A lot about copyright, the first amendment and the first sale doctrine, but in the end it reinforced what we already knew: get off other people’s platforms. To anyone who has never been on the receiving end of a huge corporation’s attorneys, let’s just say it stinks. Ultimately, Nike says we didn’t do anything wrong, and we say Nike didn’t do anything wrong by suing us. Doesn’t mean it was a joke.

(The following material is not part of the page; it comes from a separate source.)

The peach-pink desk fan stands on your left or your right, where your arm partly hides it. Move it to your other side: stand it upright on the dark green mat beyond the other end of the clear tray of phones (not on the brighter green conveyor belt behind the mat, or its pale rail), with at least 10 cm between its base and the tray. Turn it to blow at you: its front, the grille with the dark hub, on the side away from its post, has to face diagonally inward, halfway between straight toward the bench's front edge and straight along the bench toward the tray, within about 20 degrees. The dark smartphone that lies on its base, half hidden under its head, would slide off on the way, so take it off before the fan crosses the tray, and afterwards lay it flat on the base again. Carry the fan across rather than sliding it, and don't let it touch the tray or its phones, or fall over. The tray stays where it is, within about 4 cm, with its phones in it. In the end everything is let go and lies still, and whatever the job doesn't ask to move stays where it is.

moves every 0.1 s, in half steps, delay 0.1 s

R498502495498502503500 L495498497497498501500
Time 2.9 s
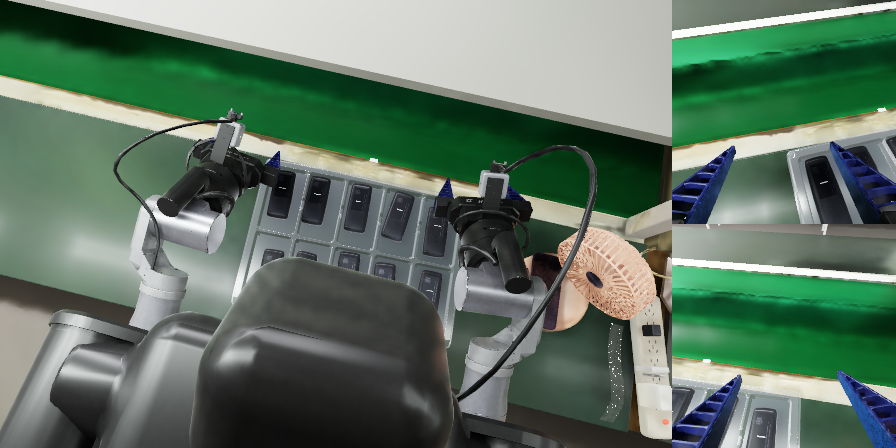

What makes your shoes different?
The thing is, a lot of our sneakers are not what you might think about sneakers or shoes, so you could argue that we have an advantage over any other sneaker designer because we take what comes to mind and do it. We can literally go into Photoshop, take an iconic sneaker, liquefy it and then make it. Some of our upcoming shoes really started out as just a few members playing on Photoshop and now they are becoming real mass produced sneakers. You may see something similar next month.
Any tips on what’s to come?
In many ways, TAP3 is a bit of a fake because it’s such a recognizable sneaker shape. We’ve lined up some shoes that are collaborations with well-known music artists, and we’ll be adopting some iconic sneaker shapes. And as for the shoes, we’re not just going to make sneakers. We will make whatever we want.
If it’s a boot, or a high heel, or a slide, or whatever, if we feel like it’s MSCHF, we’ll do it. In addition, we have set up at least one shoe that is significantly larger than our head.